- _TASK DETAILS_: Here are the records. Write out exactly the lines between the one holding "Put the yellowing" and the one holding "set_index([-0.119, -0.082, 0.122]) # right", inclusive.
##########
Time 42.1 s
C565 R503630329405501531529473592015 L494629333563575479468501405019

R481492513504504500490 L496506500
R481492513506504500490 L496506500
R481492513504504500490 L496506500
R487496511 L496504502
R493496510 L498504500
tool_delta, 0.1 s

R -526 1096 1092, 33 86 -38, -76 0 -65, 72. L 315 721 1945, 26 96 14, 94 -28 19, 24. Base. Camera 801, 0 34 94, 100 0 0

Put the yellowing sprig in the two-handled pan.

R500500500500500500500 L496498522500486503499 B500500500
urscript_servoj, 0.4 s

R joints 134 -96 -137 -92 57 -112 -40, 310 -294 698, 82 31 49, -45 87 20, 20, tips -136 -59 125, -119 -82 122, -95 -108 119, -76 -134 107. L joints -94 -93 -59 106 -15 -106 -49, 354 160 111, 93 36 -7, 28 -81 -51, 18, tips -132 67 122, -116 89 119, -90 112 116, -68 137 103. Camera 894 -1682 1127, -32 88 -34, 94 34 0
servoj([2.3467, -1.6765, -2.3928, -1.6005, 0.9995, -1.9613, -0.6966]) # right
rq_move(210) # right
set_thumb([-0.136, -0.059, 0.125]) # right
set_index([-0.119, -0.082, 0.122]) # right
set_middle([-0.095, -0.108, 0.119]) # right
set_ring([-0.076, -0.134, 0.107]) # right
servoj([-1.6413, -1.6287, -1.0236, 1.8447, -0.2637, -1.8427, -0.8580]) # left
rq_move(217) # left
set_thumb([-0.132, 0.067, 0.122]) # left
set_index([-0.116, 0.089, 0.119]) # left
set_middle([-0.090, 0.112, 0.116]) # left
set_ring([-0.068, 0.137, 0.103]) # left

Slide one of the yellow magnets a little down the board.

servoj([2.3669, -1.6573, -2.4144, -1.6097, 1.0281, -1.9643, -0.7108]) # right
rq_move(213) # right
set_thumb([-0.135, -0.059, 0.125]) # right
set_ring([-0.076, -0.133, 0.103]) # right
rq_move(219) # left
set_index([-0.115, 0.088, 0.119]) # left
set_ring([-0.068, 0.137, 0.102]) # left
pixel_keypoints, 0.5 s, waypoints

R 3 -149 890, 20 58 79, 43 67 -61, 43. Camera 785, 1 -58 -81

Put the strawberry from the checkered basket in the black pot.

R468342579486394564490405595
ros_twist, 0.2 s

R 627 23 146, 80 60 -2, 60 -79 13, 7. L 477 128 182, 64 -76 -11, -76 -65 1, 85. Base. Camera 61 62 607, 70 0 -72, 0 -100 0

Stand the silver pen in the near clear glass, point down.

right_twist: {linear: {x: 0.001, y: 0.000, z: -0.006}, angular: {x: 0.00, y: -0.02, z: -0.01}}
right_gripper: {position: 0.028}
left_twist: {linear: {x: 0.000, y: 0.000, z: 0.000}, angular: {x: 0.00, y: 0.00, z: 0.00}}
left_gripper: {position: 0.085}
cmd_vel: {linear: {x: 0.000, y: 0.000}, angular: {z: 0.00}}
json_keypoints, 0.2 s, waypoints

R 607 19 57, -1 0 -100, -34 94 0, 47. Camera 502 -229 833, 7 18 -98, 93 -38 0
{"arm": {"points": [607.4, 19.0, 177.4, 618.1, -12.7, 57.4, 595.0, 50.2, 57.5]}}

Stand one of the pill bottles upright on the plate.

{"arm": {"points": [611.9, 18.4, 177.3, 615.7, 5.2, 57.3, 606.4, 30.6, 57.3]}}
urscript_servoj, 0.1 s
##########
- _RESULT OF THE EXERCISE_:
Put the yellowing sprig in the two-handled pan.

R500500500500500500500 L496498522500486503499 B500500500
urscript_servoj, 0.4 s

R joints 134 -96 -137 -92 57 -112 -40, 310 -294 698, 82 31 49, -45 87 20, 20, tips -136 -59 125, -119 -82 122, -95 -108 119, -76 -134 107. L joints -94 -93 -59 106 -15 -106 -49, 354 160 111, 93 36 -7, 28 -81 -51, 18, tips -132 67 122, -116 89 119, -90 112 116, -68 137 103. Camera 894 -1682 1127, -32 88 -34, 94 34 0
servoj([2.3467, -1.6765, -2.3928, -1.6005, 0.9995, -1.9613, -0.6966]) # right
rq_move(210) # right
set_thumb([-0.136, -0.059, 0.125]) # right
set_index([-0.119, -0.082, 0.122]) # right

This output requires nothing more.